Of course, the album's integrity was continually undermined during the nineties and naughties by gimmick marketing: incessant "bonus features" destroyed the experience for the listener.
The "hidden track" was never well hidden and meant your CD would go silent for a minute or three before playing a minute or two of title track reprise. Kind of took the point out of getting a CD multichanger if you couldn't just let your CDs run continuously.
The "rerelease album with extra track that we released as a single" or "now with added bonux tracks" thing almost invariably led to an inconsistent sound across the album (because the tracks were recorded at a different time with different instruments and/or settings and possibly even a different band line-up), a bit like inserting a purple picture into a collection from Picasso's blue period -- similar, maybe; good, again maybe; out of place, definitely.
And then there was remix fever, which meant getting two or three songs from the album repeated at the end in a completely unrecognisable version in a style that fans of the artist's original style probably wouldn't like anyway. This combines the negative effects of deja vu with a rather extreme version of the inconsistency of the "wrong colour" bonus tracks problem above.
The album should be able to be taken as a single work or a collection of works (consider that "opera" is a Latin plural word, yet many purists still hold that a single piece from an opera cannot be fully appreciated outside of the complete opera). Short-sighted sales-chasing by the labels undermined that and now they're taking the hit.
You can wave those single's sale in Bono's face until his cows get milked.
The RIAA(U) & BPI etc are infamous for ignoring the real facts. They will bend it, squeeze, & shake it until they get them to show what they want.
ego,
All downloads of Music are pirating. Think of the poor musician said Bono. Balls I say (especially those of Ed Balls)
I don't DL Music. I have used the iplayer and 4OD a few times. There again, I'm of an age where there is precious little new musing that interests me being produced. Certainly not some Simon Cowell close whiner.
however the writing is on the wall. DPI will become the norm nd everything we do on the interwebs will be censored probably within 5 years.
How long before NuLab proposed a £100/year license to use the Internet?
Yawn - Heard it all before.
"Home taping is killing music"
"Video killed the radio star" (like how I fitted that in? no - I'll get me coat)
"Video is killing movies"
"Internet is killing music"
To be honest, the heydays of music have passed because you know what, the kids have more to do now. They don't sit in their bedrooms listening to 7" all day anymore; they spend thier hours killing people in drive-by shootings on their PS3/Xbox, or taming ponies on their Wii.
I have to ask; how much poorer would society REALLY be if there were no record conglomerates, nobody recorded music for the masses, and maybe even if there were no more films? Yeah, I can see why this is SO MUCH MORE IMPORTANT than the energy crisis, global warming, people being afraid of what a group of kids will do to them if they ask them to stop smashing up a car, research into diseases that kill thousands...
(for the record, I'm not a freetard, just a free thinker)
You hit on the nail there buddy.
It is about time the music industry realised their market and business model has changed permanently and making easy millions out of pop music is no longer an option.

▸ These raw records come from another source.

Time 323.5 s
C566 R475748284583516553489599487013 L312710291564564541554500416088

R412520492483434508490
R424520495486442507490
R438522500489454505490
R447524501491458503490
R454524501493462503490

On behalf of our reality overlords, I welcome the music industry and all those who think popular music is the path to instant fame and fortune. Subscribe to Simon Cowell's ruthlessness if you really want that and try understanding the word "business" in the description "music business".

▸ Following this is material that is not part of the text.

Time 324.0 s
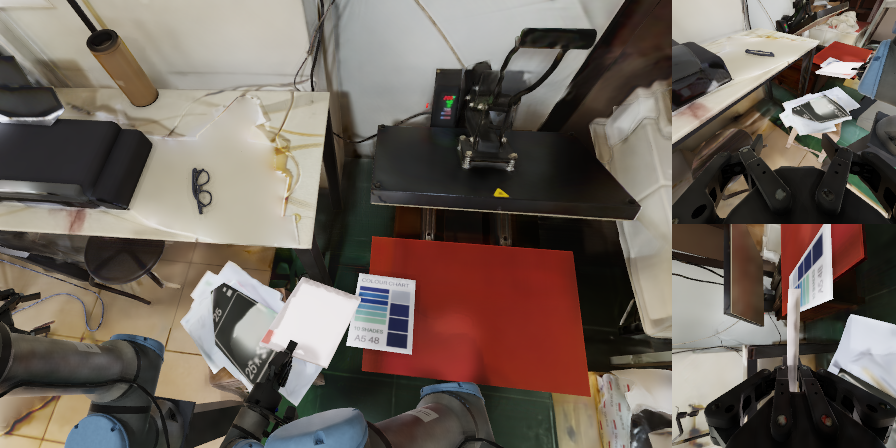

It's natural for the likes on Bono to invoke the spectre of child Pr0n to support his argument: politicians are at it, the police are at it and advocates all over the shop are always at it. It's a cudgel with which to beat down one's opponents and an effectively blunt instrument in almost every situation. But let's not take too many more lectures about the good and evils of world off this obscenely wealthy mutlimillionaire and his chums in the music biz. Hardly the best of role models, are they? More like snake-oil salesmen.